Moreover, others have criticized the ways in which the female protagonists’ actions are unrealistic and take place in an overly idealized dimension—that their deviations from social norms and success would never be permitted in society at the time. That the representation of female heroes are clearly differentiated from “real” women may provide female readers with a sense of pleasure, but their influence is limited to the sheer provision of entertainment and these female heroes’ unparalleled talents cannot be unconditionally defended or exalted. Of course, these works of female hero fiction are certainly significant in that they catalyzed a recognition of an individual woman's talents, their heroic spirit, and the equivalence of skill between men and women. Nevertheless, critics have argued that it is necessary to bear in mind this recognition does not extend to “general” women to advance a notion of universal equality. For instance, there are scenes in Hong Gyewol jeon and Jeong Sujeong jeon in which the female protagonists kill their husbands’ concubines. This kind of representation merely portrays antagonism between women in which they are positioned as victims within the institution of the family, and delineates the limits of female hero fiction in that the female protagonists are unable to escape or look beyond the patriarchal structure.

=== Interrogating the gender binary ===
In earlier works of female hero fiction where the trope of dressing as a man appears, the female characters, by simply changing their clothes from wearing a woman's to a man's and changing their appearances, are accorded new opportunities and possibilities.

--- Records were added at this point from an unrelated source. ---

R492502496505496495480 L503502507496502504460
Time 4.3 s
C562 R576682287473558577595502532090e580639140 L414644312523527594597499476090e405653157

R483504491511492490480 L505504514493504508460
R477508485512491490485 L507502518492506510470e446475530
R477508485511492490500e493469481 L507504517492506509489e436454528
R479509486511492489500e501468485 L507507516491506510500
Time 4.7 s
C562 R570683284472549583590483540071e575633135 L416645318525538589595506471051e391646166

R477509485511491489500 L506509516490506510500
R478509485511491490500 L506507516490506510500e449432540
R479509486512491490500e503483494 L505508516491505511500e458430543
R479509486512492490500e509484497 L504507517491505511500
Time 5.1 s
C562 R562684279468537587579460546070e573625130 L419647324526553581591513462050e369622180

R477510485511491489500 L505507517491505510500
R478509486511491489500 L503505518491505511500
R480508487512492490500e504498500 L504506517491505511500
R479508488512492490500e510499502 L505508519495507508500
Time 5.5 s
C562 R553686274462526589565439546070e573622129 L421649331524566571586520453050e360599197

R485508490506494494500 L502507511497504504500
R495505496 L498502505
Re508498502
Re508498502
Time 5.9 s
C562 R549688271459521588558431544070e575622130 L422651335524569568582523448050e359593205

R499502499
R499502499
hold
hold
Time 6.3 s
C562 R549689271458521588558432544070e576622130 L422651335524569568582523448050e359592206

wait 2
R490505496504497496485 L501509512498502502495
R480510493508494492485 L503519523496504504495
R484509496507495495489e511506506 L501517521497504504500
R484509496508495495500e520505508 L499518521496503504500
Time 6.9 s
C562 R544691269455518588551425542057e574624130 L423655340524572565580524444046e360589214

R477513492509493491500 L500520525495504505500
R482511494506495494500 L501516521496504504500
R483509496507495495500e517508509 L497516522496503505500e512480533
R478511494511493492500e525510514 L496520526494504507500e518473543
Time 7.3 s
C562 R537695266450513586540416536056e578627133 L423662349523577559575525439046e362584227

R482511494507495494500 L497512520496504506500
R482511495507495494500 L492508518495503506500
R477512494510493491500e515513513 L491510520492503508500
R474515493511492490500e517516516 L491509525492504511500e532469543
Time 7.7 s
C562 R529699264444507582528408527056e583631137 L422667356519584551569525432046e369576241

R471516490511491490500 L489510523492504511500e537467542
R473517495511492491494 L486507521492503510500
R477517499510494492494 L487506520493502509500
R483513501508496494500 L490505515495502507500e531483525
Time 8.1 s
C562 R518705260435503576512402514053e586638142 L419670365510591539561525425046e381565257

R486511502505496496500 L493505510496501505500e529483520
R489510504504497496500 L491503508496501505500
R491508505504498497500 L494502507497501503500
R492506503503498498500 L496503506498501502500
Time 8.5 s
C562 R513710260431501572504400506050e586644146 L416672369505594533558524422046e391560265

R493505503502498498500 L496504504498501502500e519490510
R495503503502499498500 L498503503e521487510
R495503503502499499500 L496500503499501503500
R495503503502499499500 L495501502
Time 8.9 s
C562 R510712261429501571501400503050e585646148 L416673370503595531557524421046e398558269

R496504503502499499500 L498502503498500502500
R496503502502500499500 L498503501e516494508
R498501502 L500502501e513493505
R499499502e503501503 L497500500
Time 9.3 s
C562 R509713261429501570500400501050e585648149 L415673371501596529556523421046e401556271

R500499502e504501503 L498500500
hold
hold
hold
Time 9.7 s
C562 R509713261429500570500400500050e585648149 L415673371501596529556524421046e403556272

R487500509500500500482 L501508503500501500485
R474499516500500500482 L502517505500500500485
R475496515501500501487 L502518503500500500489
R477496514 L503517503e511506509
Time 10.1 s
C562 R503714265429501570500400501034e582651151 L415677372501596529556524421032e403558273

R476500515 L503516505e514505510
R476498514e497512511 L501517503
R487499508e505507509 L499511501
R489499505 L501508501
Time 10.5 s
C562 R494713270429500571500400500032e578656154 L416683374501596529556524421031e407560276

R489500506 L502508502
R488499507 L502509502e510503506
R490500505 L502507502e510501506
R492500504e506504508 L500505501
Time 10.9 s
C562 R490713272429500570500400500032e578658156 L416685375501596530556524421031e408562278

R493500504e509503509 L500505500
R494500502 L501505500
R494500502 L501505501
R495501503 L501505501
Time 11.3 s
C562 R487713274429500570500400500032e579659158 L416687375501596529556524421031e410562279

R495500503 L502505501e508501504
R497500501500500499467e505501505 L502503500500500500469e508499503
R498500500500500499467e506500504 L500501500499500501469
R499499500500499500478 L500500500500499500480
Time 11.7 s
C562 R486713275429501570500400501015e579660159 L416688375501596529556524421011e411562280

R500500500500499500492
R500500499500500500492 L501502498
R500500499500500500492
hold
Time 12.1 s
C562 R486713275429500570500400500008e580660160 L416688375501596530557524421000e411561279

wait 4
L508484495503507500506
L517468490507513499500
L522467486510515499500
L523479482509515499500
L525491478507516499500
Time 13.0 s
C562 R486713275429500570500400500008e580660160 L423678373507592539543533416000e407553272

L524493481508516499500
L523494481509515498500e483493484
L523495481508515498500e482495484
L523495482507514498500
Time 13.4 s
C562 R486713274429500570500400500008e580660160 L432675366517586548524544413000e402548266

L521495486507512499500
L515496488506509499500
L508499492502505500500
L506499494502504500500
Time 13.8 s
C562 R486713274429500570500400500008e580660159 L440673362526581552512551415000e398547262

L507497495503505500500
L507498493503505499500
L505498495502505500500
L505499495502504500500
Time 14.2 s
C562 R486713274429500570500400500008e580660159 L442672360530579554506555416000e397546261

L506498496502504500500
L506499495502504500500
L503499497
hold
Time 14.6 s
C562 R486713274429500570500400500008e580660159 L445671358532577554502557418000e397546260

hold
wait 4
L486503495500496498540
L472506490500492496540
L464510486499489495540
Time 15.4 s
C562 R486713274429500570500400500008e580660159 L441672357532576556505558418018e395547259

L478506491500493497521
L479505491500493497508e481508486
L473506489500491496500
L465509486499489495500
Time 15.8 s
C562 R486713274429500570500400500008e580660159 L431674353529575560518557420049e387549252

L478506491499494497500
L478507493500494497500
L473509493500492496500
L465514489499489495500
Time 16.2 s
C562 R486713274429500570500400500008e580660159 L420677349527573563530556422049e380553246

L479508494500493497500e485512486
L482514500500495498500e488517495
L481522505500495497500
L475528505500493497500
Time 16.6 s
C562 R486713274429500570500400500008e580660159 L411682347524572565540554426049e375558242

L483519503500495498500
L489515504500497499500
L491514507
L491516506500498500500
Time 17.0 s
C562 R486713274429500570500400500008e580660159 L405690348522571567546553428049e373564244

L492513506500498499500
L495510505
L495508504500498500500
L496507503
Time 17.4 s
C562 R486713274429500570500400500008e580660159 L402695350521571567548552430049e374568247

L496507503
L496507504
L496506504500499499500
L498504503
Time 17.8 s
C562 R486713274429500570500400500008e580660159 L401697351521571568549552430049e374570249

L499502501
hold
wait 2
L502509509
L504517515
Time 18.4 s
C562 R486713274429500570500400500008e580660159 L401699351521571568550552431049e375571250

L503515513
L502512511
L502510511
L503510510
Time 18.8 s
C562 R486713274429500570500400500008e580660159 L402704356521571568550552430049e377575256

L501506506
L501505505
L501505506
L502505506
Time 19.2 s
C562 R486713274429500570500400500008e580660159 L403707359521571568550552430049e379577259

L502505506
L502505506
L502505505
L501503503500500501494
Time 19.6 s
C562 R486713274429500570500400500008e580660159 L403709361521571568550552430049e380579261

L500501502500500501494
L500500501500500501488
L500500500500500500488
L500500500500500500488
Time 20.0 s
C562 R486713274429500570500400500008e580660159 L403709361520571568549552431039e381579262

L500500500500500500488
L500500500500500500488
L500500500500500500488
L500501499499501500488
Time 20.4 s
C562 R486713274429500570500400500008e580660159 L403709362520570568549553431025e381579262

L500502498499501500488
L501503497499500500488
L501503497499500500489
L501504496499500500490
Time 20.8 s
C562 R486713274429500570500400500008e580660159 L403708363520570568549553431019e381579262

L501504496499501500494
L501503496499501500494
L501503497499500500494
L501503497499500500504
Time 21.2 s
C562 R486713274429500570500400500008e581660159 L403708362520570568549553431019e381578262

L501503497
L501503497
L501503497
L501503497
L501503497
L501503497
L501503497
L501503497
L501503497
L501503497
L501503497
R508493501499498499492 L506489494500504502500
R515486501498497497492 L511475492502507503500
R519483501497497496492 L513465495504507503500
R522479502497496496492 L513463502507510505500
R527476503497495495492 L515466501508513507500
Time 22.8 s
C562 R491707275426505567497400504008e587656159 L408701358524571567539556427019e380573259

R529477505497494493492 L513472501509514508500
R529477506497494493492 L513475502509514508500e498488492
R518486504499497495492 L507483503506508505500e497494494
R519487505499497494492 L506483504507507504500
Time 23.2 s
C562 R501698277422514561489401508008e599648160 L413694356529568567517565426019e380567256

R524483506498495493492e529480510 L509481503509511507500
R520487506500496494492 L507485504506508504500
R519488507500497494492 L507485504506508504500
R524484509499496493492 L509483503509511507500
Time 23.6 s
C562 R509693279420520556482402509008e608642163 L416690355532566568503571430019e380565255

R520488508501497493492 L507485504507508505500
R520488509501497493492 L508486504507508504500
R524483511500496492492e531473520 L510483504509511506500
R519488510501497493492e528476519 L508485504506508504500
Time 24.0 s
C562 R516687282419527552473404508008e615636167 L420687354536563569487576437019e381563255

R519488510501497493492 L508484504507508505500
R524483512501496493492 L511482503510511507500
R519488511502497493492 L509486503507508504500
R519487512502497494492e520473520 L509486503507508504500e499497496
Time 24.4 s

The fact that by dressing as a man, they can enter areas of society that were permitted only to men, fundamentally questions how men and women are different and alike, and asks what precisely makes a woman a “woman.” In particular, recent research that analyzes female hero fiction through scholar Judith Butler's theories on gender has proliferated. Specifically, female hero fiction has been interpreted as a literary genre in which the gender binary and prejudicial suppression relating to binary views of gender are interrogated, and where the fluidity of gender divisions and gender's variability are represented. With the incorporation of such theories in recent critical perspectives, female hero fiction can be interpreted in new ways. For instance, Bang Hanrim jeon, which has generally been interpreted as a work that supports patriarchal norms and beliefs (in that the female protagonist continuously lives as a man), has recently been re-interpreted as a work that actually signals the failure of the gender binary of “man” and “woman” and the commensurate norms that accompany this binary.